Micro/nanoparticles fabricated with triblock PLLA-based copolymers containing PEG-like subunit for controlled drug release: Effect of chemical structure and molecular architecture on drug release profile

Highlights

• PLLA-based triblock copolymers are obtained by polycondensation and ROP.

• Central blocks have different molecular architecture: block and random.

• Flexibility, crystallinity degree and wettability depend on molecular architecture.

• Dexamethasone-containing micro- and nanoparticles were prepared by miniemulsion.
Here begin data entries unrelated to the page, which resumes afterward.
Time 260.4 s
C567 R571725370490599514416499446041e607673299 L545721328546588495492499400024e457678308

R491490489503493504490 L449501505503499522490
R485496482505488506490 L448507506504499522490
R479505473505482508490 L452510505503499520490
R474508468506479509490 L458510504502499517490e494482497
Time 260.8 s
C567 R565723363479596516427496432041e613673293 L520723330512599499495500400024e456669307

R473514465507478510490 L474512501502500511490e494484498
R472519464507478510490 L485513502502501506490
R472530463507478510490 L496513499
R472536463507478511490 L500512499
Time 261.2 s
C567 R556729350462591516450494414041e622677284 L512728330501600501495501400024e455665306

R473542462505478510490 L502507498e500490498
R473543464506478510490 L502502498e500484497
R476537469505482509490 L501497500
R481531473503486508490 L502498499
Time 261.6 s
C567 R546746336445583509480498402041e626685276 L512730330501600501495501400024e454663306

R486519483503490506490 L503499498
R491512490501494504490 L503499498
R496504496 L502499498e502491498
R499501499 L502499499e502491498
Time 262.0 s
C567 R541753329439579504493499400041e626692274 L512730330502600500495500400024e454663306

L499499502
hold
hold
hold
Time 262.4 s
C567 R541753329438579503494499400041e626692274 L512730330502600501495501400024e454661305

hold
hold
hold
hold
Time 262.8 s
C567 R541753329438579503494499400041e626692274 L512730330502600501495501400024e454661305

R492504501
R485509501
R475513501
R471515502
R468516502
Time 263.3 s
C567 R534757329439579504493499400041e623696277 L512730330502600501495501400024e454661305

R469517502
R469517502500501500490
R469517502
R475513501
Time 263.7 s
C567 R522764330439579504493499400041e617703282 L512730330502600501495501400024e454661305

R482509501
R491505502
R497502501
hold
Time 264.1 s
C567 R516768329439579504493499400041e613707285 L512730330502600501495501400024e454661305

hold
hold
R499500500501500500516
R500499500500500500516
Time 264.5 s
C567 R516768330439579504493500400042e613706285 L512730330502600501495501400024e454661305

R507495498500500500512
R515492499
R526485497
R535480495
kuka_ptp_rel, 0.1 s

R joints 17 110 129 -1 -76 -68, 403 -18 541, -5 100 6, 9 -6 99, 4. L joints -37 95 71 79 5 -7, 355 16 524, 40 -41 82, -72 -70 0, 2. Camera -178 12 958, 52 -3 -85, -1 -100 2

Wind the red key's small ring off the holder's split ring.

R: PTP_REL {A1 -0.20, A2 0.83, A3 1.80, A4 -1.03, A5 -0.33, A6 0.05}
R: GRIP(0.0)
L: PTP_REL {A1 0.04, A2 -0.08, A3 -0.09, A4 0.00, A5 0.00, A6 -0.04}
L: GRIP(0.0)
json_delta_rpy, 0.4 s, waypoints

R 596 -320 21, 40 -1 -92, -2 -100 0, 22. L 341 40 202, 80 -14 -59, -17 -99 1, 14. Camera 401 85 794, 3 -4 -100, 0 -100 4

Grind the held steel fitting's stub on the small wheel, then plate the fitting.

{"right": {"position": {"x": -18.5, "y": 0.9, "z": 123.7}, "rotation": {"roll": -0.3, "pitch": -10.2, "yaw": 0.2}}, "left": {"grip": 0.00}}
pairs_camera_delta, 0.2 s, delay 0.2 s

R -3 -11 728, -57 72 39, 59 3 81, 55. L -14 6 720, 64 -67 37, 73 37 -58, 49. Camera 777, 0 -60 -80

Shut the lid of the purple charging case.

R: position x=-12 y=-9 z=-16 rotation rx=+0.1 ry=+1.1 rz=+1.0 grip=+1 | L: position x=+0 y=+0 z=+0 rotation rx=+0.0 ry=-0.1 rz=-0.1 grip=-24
• Drug release can be tuned by varying molecular architecture and particle size.

Abstract

Novel A-B-A triblock copolymers based on poly(l-lactic acid) (PLLA) were designed with an ad hoc chemical structure to prepare micro- and nanoparticles for controlled drug delivery. A block is formed by PLLA, while central B block is a copolymeric system based on poly(butylene succinate) and poly(triethylene succinate): more specifically, two copolymers with fix composition (50:50 mol:mol) and different molecular architecture were synthesized. One of them is characterized by a block architecture, i.e. long butylene succinate and triethylene succinate sequences form the macromolecular chains, the other being on the contrary a random copolymer with short sequences. The so-obtained materials were characterized from the molecular and thermal point of view. Moreover, to investigate the effect of both chemical structure and molecular architecture of the polymers synthesized on drug release kinetics, Dexamethasone-encapsulated micro- and nanoparticles were prepared by oil-in-water miniemulsion technique. These particles were subjected to thermal and morphological characterization. After that, drug release studies were carried out, and the effect of chemical composition, sequence distribution and particle size on release profile was evaluated.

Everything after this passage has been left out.